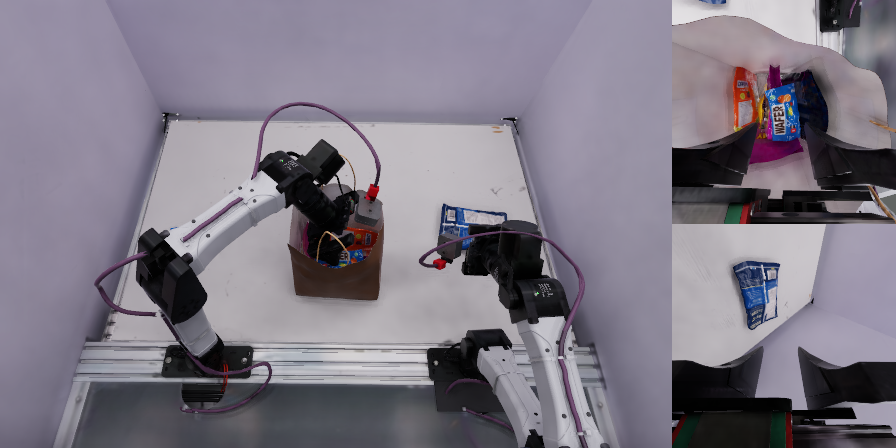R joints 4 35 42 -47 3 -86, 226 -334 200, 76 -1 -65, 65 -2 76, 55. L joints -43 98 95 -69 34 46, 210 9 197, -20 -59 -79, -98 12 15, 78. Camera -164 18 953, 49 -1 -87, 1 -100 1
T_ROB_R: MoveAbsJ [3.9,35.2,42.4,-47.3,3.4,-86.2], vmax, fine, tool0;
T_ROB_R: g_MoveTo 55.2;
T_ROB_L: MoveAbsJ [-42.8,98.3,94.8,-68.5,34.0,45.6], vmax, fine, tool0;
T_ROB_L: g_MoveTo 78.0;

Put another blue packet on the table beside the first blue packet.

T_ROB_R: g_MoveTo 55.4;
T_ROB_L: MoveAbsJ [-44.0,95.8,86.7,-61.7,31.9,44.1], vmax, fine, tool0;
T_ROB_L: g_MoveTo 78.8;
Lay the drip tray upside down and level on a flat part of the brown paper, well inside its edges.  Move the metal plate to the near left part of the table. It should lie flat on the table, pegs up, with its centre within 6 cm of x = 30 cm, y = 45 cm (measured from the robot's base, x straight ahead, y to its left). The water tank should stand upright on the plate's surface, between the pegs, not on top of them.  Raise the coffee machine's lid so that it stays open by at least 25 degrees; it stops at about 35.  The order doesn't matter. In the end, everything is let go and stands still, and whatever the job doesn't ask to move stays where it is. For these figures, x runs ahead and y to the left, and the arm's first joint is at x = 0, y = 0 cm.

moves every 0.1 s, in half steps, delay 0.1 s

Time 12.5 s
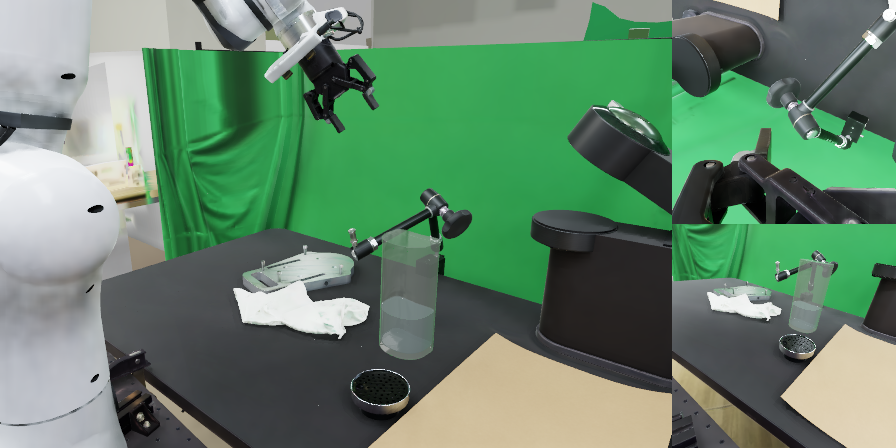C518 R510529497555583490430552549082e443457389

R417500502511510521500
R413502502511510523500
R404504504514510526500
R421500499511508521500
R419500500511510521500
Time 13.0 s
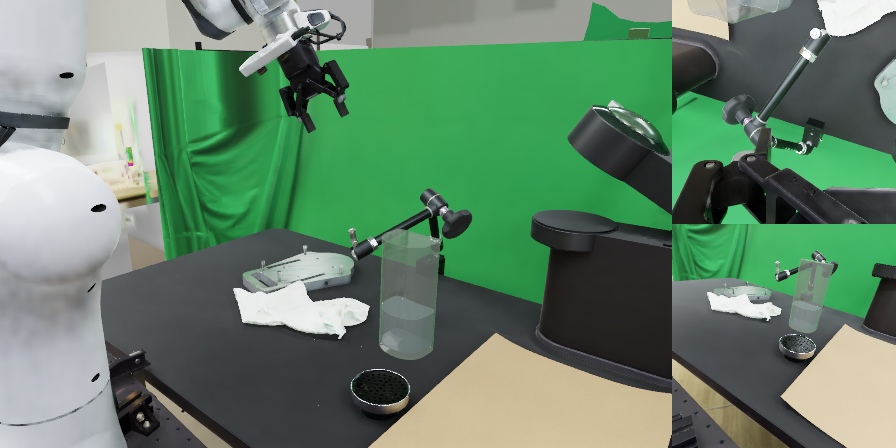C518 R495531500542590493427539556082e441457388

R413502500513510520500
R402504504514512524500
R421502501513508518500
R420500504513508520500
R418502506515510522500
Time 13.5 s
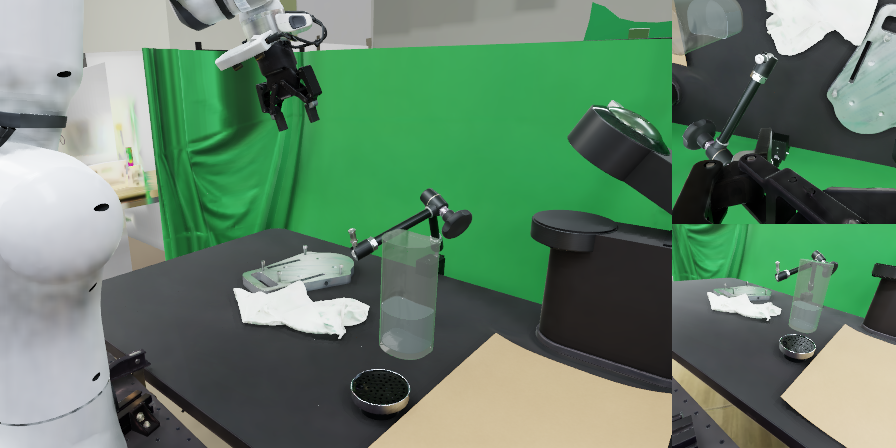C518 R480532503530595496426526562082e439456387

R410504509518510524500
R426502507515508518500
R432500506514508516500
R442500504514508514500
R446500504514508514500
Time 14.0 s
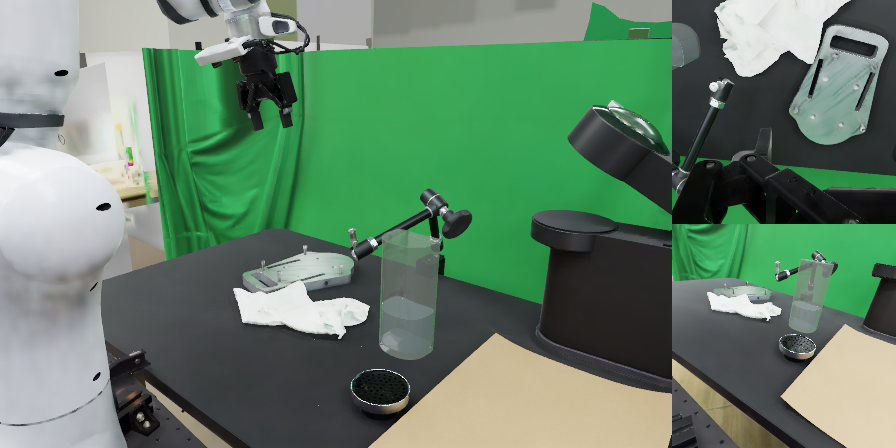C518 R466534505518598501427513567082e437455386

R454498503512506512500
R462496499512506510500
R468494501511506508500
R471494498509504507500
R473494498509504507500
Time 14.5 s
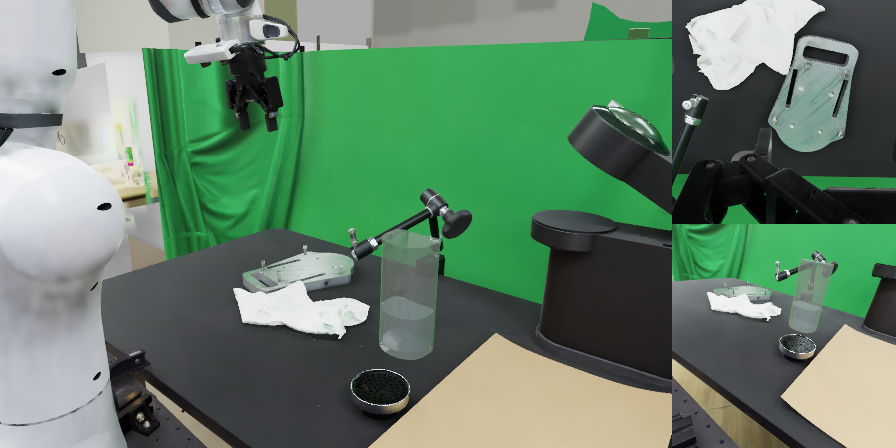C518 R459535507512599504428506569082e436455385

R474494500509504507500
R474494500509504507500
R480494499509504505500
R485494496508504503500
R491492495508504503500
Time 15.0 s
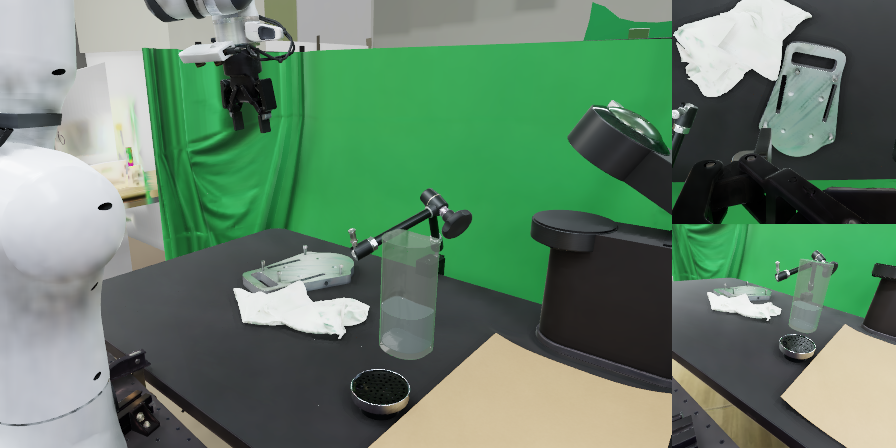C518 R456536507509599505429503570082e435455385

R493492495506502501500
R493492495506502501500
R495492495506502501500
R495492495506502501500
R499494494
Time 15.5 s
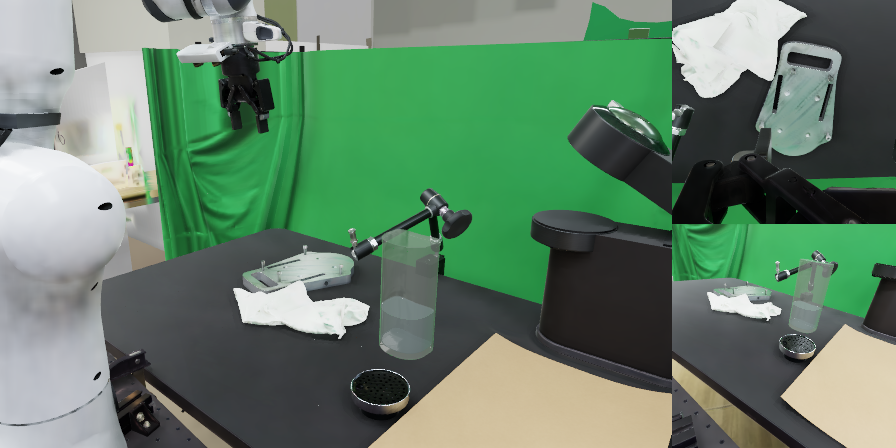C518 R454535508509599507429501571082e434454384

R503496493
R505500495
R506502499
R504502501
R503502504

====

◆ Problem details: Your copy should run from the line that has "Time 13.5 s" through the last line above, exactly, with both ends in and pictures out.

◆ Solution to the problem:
Time 13.5 s
C518 R480532503530595496426526562082e439456387

R410504509518510524500
R426502507515508518500
R432500506514508516500
R442500504514508514500
R446500504514508514500
Time 14.0 s
C518 R466534505518598501427513567082e437455386

R454498503512506512500
R462496499512506510500
R468494501511506508500
R471494498509504507500
R473494498509504507500
Time 14.5 s
C518 R459535507512599504428506569082e436455385

R474494500509504507500
R474494500509504507500
R480494499509504505500
R485494496508504503500
R491492495508504503500
Time 15.0 s
C518 R456536507509599505429503570082e435455385

R493492495506502501500
R493492495506502501500
R495492495506502501500
R495492495506502501500
R499494494
Time 15.5 s
C518 R454535508509599507429501571082e434454384

R503496493
R505500495
R506502499
R504502501
R503502504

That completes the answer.